Claro que, em teoria, tudo podia ter acontecido, mas aconteceu o pior. O PS volta a conquistar uma maioria absoluta com o país estagnado, os serviços públicos de tanga, as instituições degradadas e muito, muito mesmo, dinheiro da Europa para estoirar. Nunca tive grandes ilusões quanto à afamada estabilidade: o país tem sido politicamente estável nas últimas décadas e não foi por isso que deixou de se arrastar penosamente até ao fundo dos gráficos europeus. A estabilidade governativa não tem sido mais que a garantia da derrocada, não é um bem em si mesmo. Os portugueses não pensaram assim. É a vida. E desengane-se quem julgar que o facto de a Iniciativa Liberal ter alcançado um bom resultado eleitoral fará com que um PS dono de um poder absoluto se revele capaz de implementar reformas. Os socialistas não o farão: o seu projecto de poder é, pelo menos desde 2005, o próprio poder, e não o vai desbaratar com mudanças estruturais na sociedade e na economia. É, pois, tempo de o centro-direita começar a pensar no estado em que quer estar daqui a quatro anos, depois de uma década ininterrupta de poder socialista e com o país ainda mais pobre, como é provável que venha a estar.

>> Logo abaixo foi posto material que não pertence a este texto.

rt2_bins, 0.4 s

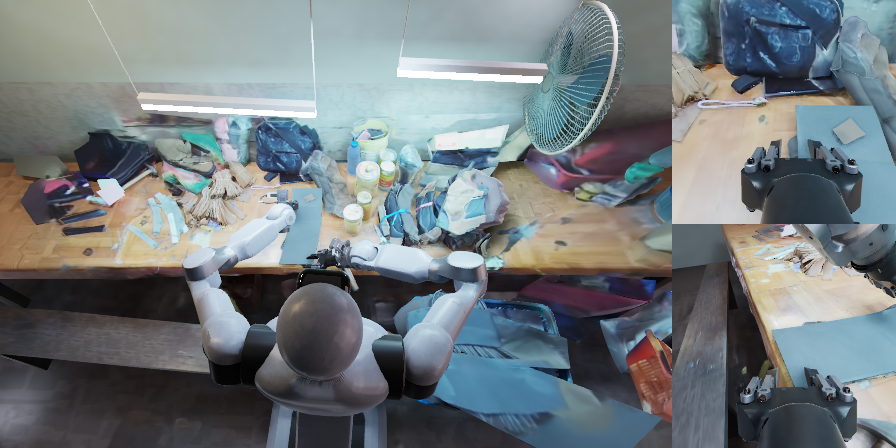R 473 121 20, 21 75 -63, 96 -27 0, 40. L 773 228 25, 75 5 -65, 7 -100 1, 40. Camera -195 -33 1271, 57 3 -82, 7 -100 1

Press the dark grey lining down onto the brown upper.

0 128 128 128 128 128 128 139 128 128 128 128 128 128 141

Os resultados eleitorais não foram surpreendentes. A maioria absoluta do PS talvez seja a grande novidade, mas o que é certo é que os sinais da derrota do PSD sempre foram bem visíveis. Na noite em que Rui Rio ganhou as directas arrisquei escrever aqui no Observador que António Costa, André Ventura e os Liberais podiam celebrar. Não me enganei. O PSD não foi capaz de apresentar uma alternativa; acreditou nos automatismos da alternância e o resultado está à vista. Nos próximos tempos, muita gente para as bandas do partido andará a dizer que é tempo de pensar no papel que o PSD tem na sociedade portuguesa. Não há outra forma de o dizer e terei que ser directo: com o fim anunciado do CDS, resta acabar com o que sobra do PSD, um partido de caciques locais, sem ambição nacional, sem programa, sem ideias, sem pessoas que se conheçam capazes de disputar a chefia do Governo. Não é muito o que sobra, portanto há que ser pragmático.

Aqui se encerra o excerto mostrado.